她說完就離開了,經過蘇念房間時,發現門是打開的。

宋怡憤怒的衝了進去。

蘇念詫異的看著她:“你進來做什麽?”

她雙眼通紅的質問道:“蘇念,我得罪過你沒有?我生下時禦是戰寒野自己失誤,還有兩天我跟他就要結婚了,你為什麽要這麽傷害我?”

“我知道我鬥不過你,但請你可憐可憐我,不要再纏著我的未婚夫了好嗎?”

蘇念冷靜的回道:“感情的事從來沒有對錯,我跟戰寒野彼此深愛著對方,如果不是你臨門插一腳,他已經是我的丈夫了。”

“而且,就算我可憐你,不再纏著戰寒野,他也不會跟你在一起。”

宋怡痛苦的捂著胸口:“說白了,你就是不肯離開他對嗎?”

蘇念冷笑:“曾經,我因為各種原因跟他分開,還險些讓他丟了性命,從今往後誰也不能拆散我們。”

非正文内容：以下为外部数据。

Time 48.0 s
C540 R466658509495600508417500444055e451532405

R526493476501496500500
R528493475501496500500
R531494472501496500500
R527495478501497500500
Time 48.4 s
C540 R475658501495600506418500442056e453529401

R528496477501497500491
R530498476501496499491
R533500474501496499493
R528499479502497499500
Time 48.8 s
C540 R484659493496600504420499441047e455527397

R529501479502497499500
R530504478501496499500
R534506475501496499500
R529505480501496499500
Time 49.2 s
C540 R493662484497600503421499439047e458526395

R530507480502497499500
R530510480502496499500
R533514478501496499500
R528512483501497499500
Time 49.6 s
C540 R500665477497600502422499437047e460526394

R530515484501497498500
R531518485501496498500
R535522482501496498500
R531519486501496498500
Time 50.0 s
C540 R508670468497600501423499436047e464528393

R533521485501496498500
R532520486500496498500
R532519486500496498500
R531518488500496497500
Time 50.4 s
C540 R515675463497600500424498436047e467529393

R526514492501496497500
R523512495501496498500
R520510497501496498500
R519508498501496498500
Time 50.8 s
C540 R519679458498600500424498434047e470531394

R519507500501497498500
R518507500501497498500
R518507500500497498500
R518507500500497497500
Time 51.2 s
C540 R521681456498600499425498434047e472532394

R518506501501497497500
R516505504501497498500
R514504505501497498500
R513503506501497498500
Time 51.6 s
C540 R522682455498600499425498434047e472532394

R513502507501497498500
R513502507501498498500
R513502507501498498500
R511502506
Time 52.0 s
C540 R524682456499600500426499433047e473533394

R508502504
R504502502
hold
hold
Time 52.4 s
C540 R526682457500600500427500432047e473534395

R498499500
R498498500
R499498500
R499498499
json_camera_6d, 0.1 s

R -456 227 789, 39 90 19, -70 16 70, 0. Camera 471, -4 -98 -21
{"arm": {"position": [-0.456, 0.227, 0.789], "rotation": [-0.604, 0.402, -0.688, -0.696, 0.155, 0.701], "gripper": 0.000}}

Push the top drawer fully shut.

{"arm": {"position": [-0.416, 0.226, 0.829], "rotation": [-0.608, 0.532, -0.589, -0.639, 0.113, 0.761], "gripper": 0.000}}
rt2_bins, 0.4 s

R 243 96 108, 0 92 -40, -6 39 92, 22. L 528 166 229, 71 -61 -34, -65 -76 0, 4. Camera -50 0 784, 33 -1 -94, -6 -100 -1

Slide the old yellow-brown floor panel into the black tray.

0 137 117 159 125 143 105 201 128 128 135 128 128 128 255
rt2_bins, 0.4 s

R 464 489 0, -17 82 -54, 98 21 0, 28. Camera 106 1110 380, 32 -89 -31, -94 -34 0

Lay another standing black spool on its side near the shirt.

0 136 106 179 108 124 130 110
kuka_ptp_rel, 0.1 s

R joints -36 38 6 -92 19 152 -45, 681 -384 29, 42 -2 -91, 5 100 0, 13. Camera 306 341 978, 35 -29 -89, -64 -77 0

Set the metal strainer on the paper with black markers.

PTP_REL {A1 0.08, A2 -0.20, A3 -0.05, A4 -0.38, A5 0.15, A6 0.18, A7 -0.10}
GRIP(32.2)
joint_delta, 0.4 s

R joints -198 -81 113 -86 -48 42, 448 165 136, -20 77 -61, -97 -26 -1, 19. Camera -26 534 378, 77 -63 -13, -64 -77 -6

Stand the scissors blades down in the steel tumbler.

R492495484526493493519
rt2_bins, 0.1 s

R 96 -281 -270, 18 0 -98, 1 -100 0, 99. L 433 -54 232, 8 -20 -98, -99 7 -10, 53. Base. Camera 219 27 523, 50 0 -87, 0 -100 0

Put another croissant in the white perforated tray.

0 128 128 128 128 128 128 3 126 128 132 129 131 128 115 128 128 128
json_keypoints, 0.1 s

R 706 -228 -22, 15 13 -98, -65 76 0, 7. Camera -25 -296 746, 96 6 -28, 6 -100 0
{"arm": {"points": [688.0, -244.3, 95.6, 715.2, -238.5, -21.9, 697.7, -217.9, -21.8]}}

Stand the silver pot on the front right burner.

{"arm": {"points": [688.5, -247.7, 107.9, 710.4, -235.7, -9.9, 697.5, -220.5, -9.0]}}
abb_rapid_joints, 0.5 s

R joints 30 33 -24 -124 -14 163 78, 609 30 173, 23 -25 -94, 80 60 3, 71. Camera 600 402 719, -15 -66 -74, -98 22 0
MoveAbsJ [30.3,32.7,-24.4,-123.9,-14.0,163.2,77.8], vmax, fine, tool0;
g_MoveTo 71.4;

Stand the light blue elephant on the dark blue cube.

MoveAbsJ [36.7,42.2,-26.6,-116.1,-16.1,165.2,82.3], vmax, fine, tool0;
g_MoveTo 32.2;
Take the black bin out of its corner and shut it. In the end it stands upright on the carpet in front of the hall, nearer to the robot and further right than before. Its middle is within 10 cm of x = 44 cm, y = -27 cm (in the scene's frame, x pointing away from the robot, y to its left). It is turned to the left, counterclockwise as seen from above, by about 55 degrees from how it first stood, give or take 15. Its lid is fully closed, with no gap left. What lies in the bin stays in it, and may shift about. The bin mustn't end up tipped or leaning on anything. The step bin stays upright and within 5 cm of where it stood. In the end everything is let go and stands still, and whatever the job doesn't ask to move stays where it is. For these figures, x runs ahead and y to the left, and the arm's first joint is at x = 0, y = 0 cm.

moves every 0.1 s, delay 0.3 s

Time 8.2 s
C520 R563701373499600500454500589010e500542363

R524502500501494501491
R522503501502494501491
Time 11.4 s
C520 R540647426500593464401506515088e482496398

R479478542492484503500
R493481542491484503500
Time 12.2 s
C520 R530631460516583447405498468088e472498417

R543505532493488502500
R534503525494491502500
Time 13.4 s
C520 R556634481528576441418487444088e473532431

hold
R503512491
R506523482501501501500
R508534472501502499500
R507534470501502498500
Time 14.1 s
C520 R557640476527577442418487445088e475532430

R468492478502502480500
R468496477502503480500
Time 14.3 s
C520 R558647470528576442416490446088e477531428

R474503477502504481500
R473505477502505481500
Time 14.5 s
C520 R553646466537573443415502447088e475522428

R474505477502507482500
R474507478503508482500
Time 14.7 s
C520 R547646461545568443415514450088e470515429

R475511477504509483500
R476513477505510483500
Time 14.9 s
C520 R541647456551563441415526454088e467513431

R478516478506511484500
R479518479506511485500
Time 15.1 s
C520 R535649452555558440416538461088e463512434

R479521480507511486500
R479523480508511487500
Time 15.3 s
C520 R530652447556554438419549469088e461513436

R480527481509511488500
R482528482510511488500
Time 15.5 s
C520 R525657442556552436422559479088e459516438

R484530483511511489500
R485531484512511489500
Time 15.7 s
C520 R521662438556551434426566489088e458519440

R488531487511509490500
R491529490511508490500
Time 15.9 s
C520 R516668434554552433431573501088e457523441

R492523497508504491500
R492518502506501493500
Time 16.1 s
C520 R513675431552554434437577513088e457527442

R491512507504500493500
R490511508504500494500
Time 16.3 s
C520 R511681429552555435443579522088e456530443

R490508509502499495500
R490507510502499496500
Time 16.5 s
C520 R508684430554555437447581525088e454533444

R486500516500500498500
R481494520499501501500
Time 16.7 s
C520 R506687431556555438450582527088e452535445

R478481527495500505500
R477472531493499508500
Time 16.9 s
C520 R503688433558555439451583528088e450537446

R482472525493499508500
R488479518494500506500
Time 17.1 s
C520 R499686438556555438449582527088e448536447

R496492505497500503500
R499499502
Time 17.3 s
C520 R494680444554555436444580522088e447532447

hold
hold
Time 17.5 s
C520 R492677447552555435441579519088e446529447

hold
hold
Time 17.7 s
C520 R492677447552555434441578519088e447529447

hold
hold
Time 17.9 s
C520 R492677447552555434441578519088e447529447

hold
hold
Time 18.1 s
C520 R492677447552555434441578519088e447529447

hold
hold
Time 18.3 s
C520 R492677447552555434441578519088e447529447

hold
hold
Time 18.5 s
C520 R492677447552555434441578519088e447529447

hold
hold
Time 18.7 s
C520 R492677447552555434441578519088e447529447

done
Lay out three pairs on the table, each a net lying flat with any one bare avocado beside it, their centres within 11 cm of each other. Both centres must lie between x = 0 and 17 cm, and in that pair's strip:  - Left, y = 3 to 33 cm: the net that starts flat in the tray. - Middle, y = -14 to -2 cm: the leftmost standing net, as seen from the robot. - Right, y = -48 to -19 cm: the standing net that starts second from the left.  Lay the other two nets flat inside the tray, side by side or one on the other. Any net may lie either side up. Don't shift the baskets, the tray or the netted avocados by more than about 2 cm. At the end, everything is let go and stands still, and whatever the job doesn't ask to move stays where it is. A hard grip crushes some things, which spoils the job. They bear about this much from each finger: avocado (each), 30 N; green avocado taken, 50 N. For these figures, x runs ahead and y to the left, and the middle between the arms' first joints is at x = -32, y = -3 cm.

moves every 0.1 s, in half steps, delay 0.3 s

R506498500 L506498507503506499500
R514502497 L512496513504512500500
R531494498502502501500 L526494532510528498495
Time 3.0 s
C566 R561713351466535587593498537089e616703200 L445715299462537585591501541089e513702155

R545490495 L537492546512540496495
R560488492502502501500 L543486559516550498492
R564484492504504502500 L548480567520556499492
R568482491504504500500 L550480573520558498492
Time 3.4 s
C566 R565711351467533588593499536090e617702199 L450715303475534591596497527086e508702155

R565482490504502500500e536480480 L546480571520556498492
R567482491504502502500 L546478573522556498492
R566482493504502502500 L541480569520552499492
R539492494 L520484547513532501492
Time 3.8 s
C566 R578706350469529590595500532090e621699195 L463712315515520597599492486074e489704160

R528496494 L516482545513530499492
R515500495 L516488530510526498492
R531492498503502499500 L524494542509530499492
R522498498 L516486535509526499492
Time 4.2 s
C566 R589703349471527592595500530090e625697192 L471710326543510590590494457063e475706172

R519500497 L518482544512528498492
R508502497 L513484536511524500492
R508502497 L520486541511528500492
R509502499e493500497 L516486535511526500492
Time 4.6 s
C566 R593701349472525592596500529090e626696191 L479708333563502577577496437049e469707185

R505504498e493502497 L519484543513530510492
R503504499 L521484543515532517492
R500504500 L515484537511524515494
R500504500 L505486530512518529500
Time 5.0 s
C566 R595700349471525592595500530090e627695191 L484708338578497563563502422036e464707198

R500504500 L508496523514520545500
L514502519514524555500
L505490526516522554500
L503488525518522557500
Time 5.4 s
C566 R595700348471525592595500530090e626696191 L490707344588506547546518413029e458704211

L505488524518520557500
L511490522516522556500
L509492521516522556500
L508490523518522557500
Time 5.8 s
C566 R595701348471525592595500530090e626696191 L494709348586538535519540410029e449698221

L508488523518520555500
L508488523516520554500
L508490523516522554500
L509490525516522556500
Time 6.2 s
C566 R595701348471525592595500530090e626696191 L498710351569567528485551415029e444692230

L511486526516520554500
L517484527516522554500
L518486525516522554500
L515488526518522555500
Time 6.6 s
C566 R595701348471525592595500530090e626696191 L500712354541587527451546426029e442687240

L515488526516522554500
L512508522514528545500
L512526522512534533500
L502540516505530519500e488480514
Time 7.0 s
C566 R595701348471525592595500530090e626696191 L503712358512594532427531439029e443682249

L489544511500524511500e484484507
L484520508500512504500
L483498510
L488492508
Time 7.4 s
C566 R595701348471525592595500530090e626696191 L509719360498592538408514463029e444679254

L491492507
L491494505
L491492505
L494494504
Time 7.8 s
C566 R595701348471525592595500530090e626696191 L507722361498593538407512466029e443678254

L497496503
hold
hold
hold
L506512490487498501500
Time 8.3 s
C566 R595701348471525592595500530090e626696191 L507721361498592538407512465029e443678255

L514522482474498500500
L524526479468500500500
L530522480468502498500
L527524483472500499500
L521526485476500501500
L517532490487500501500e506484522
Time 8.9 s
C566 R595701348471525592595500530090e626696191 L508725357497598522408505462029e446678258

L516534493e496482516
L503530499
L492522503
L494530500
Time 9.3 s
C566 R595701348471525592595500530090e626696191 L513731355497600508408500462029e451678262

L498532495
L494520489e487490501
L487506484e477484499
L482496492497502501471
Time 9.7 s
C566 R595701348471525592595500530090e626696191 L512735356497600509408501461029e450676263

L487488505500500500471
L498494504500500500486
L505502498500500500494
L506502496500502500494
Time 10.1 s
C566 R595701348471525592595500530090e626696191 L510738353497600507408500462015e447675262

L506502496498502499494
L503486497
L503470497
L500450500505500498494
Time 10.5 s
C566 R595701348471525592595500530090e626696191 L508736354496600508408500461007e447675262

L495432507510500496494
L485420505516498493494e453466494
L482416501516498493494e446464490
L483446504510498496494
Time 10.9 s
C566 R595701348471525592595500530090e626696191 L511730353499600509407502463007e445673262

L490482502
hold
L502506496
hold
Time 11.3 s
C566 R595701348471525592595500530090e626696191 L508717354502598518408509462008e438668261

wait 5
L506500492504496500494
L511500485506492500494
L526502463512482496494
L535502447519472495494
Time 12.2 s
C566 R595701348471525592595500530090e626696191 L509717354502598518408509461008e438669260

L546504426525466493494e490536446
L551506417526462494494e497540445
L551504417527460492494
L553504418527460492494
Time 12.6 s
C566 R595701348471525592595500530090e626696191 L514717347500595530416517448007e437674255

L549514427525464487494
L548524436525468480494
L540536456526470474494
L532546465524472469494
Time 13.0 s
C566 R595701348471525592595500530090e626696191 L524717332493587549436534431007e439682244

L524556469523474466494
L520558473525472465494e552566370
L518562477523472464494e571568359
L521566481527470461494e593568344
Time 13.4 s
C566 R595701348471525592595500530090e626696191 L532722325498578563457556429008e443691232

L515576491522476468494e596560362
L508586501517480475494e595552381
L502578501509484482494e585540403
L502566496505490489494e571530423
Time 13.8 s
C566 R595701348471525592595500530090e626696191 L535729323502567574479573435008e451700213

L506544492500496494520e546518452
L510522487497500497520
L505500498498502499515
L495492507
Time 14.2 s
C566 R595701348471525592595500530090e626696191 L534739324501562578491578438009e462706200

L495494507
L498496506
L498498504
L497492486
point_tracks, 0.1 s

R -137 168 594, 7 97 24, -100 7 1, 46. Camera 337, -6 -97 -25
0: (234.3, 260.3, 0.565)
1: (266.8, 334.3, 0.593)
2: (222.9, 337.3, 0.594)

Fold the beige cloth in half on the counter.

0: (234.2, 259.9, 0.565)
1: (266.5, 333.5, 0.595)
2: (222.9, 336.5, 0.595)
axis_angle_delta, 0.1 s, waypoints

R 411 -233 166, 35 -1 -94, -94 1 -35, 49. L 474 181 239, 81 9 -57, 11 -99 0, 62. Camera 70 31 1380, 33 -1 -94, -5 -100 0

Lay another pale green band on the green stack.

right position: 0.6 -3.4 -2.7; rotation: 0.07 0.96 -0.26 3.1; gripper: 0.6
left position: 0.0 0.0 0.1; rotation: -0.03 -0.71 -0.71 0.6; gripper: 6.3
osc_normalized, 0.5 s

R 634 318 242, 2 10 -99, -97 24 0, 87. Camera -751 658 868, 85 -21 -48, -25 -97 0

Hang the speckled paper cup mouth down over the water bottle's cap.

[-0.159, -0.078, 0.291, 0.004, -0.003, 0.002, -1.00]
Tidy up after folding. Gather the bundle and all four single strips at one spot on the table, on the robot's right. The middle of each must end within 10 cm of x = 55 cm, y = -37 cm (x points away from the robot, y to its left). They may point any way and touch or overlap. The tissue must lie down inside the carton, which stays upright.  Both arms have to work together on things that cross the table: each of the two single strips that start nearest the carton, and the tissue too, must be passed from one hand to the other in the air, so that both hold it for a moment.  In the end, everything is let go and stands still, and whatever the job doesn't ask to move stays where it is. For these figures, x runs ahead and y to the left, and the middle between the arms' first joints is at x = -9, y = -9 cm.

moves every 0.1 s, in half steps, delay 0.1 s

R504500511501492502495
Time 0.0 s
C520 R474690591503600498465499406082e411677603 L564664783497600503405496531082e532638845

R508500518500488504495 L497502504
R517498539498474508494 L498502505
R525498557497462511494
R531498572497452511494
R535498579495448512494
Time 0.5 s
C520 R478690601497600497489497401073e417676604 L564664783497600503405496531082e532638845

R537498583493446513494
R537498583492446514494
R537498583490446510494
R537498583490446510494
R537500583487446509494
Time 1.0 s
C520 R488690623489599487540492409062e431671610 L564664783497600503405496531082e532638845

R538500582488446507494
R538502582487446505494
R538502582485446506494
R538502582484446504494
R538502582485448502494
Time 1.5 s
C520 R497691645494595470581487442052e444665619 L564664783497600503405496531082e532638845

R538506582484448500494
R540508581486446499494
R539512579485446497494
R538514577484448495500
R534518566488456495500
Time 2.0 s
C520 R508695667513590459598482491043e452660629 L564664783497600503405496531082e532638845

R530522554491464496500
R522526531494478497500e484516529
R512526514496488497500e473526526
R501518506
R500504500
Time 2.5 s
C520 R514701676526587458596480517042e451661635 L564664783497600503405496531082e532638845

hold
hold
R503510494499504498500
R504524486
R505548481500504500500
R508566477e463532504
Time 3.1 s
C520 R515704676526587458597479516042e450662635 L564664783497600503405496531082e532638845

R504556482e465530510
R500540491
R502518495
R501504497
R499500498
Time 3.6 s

宋怡突然破口大罵:“蘇念,你這麽不要臉會有報應的!”

蘇念目光裏滿是冷意:“如果憑你一張嘴就能讓我得到報應,那世人都不用活了!”

“我累了,好走不送。”

宋怡氣的跺了跺腳,才怒火衝天的離開。

第二天早上,蘇念醒來就發現天花板在動。

睡意逐漸清醒後,她才看清楚是戰寒野在醬醬釀釀。

蘇念像被灌了一壇美酒,醉醺醺的闖入了如夢似幻的仙境。

……

宋怡以為,戰寒野昨晚一直陪著戰時禦。

可她經過蘇念房間的時候,親眼看見他們一起從房間走出來。

而且,戰寒野的脖子上又多了兩處醒目的吻痕。

她忍著想掐死蘇念的衝動,小心翼翼對戰寒野說道:“戰爺,明天就是我們的婚禮,我們是不是要提前準備呢?”